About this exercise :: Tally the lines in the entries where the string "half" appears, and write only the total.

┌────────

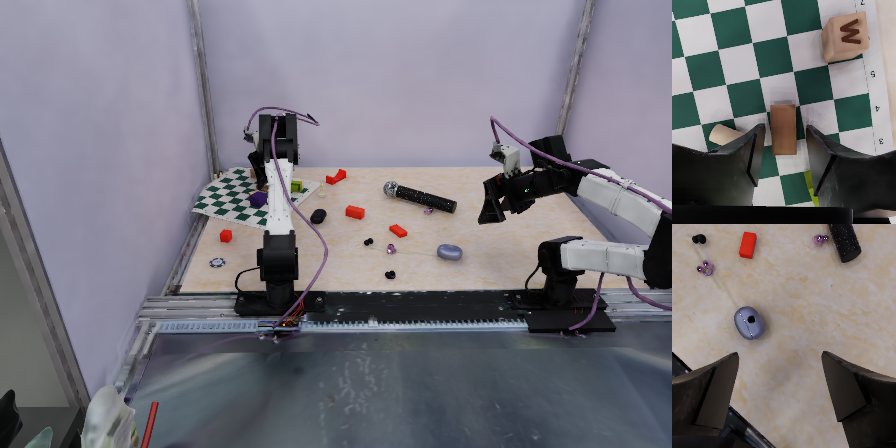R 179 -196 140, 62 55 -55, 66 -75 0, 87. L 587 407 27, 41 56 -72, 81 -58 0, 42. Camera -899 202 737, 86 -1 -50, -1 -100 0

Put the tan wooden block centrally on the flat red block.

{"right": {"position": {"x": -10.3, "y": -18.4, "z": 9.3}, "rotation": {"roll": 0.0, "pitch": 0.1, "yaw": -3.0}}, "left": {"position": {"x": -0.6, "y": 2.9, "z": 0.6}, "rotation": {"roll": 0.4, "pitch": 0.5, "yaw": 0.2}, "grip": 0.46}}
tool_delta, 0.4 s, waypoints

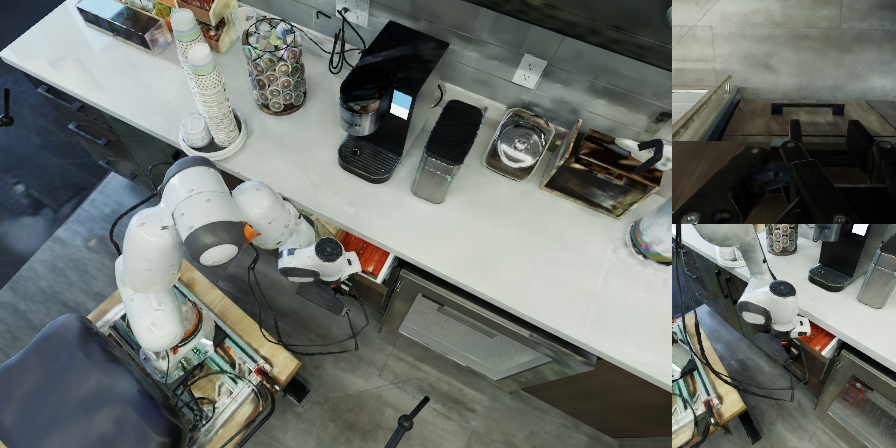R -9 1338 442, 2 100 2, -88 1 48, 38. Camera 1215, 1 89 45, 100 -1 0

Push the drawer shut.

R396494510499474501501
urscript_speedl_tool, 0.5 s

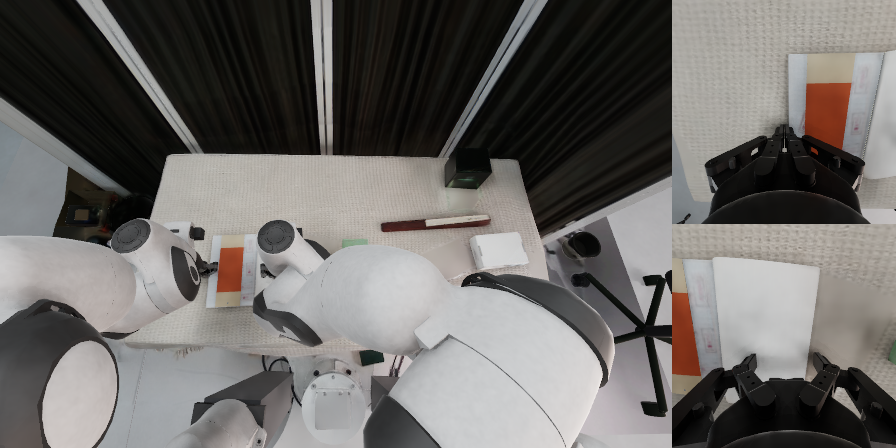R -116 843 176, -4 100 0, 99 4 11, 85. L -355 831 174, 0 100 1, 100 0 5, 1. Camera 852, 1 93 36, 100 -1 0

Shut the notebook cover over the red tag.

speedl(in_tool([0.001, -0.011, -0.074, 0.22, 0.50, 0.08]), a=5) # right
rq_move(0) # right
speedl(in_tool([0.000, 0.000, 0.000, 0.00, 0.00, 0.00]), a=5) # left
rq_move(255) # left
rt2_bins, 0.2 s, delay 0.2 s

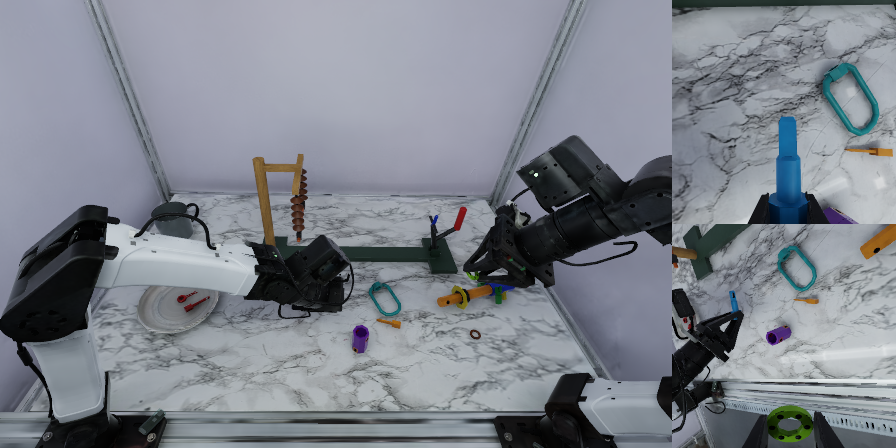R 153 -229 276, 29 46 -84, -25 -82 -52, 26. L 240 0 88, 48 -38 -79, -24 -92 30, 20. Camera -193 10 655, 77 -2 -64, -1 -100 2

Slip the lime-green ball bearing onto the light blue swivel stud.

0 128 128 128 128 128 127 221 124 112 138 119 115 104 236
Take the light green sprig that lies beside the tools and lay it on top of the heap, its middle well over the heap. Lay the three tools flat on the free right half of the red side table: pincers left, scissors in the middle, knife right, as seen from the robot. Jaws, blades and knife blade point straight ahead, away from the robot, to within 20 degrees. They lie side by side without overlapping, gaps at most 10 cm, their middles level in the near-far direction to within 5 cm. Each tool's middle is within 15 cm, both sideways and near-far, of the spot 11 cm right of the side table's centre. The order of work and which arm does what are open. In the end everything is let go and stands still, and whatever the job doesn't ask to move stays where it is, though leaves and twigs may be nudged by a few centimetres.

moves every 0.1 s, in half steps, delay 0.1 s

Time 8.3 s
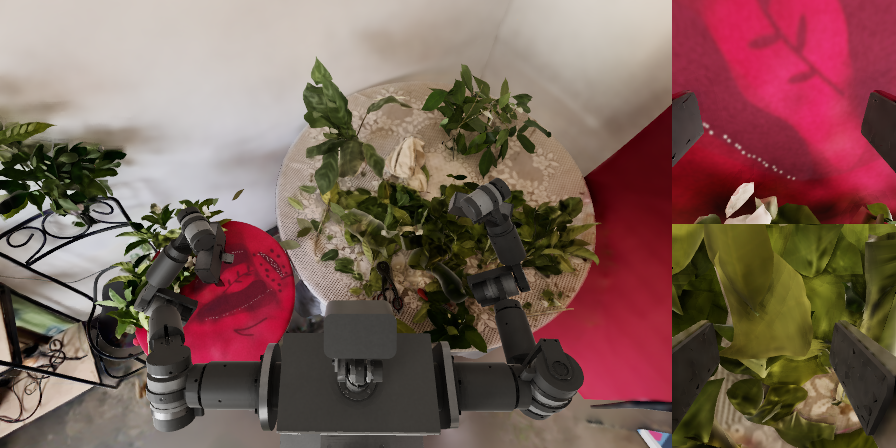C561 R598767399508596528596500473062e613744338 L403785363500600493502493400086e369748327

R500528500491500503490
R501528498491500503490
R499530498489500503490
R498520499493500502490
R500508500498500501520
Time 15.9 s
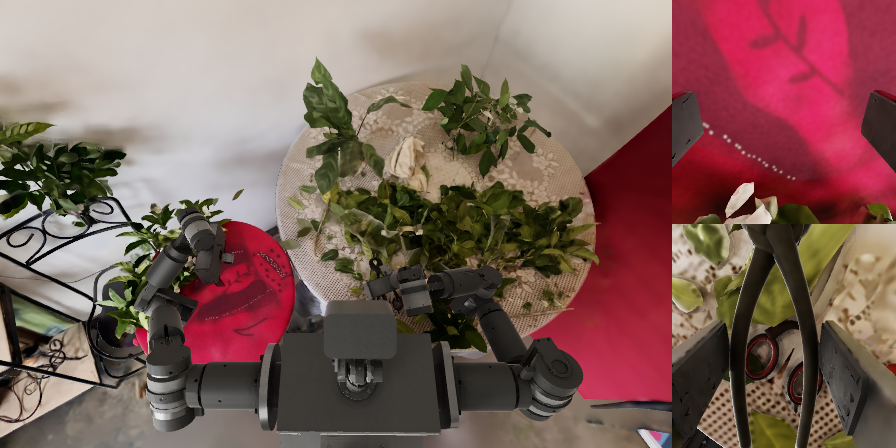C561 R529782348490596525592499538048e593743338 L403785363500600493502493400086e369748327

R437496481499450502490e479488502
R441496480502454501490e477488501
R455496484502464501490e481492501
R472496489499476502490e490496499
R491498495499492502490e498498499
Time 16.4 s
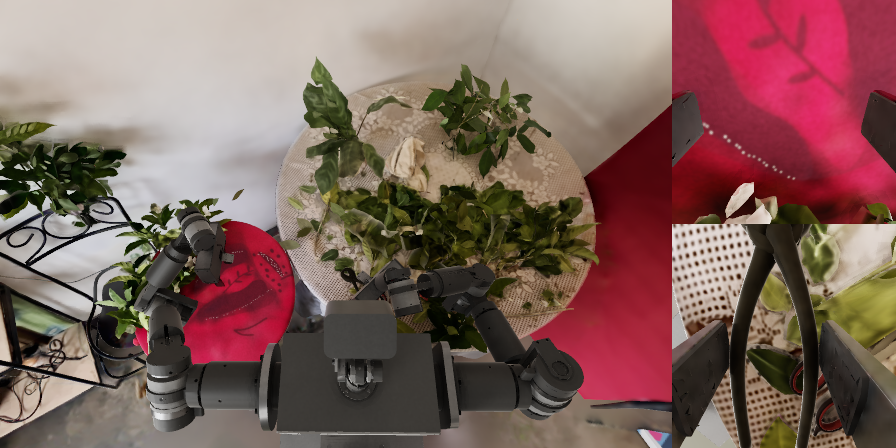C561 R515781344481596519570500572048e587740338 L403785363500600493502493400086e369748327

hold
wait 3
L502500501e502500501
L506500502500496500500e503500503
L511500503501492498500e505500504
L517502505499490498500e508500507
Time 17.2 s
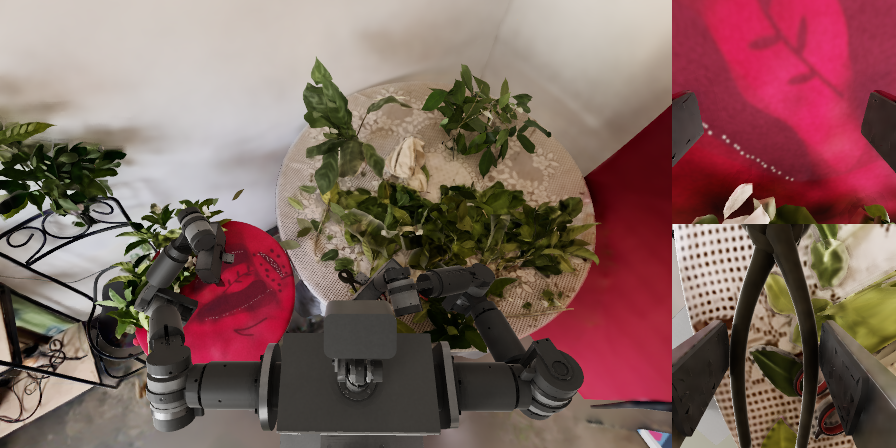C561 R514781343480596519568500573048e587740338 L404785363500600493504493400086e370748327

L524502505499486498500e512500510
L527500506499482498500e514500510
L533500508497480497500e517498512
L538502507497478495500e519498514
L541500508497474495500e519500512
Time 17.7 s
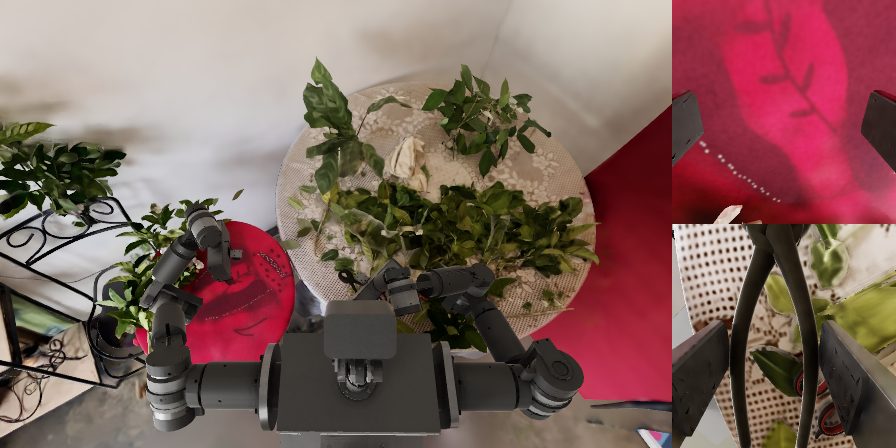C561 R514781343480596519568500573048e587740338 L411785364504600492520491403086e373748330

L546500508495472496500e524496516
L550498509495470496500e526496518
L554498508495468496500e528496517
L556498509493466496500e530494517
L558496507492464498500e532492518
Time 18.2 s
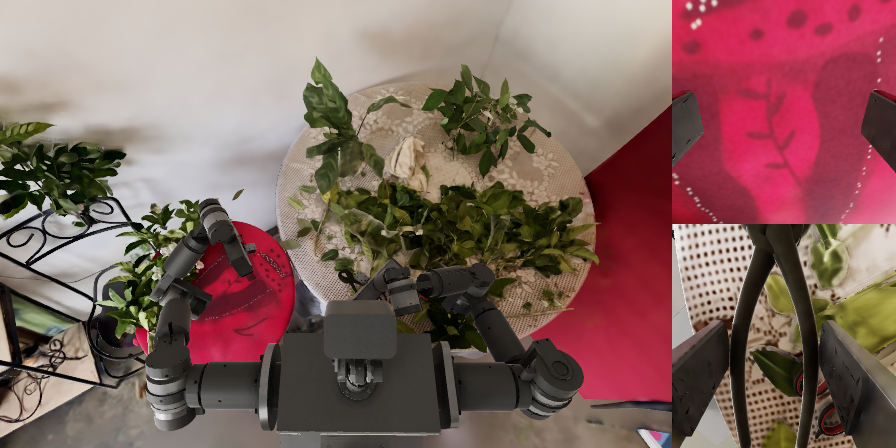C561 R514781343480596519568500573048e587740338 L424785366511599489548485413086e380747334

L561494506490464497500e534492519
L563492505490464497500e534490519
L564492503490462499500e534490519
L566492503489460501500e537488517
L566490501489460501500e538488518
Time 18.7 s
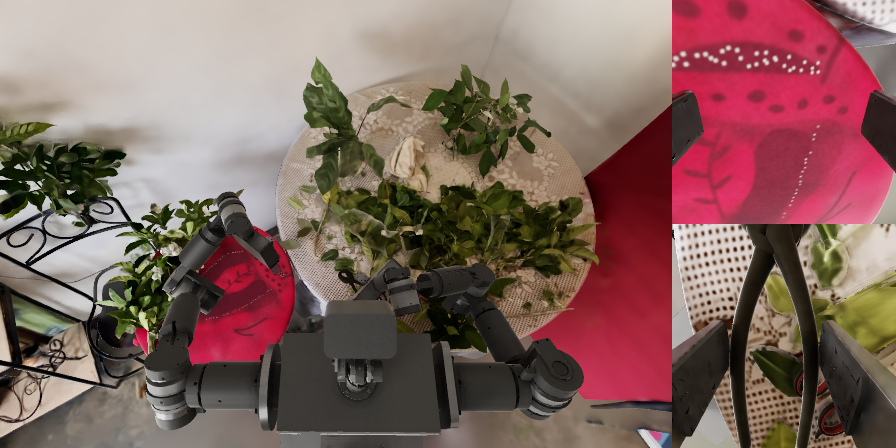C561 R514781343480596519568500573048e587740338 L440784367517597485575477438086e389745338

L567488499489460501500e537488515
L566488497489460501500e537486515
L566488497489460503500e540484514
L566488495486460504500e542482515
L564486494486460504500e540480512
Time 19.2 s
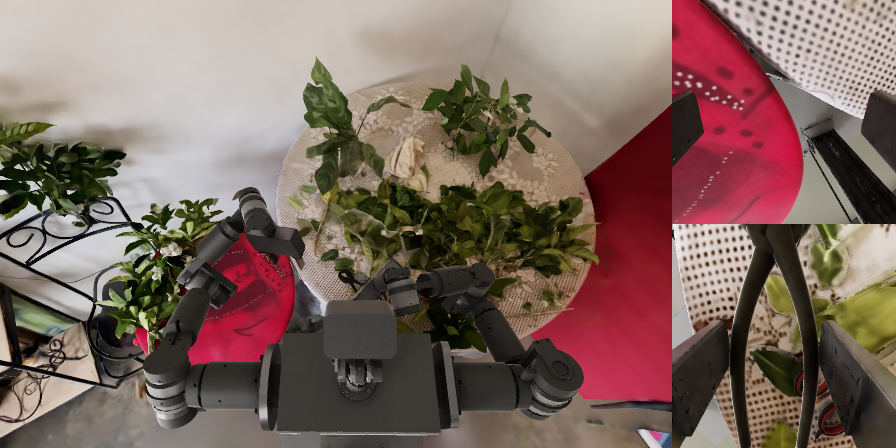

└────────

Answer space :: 2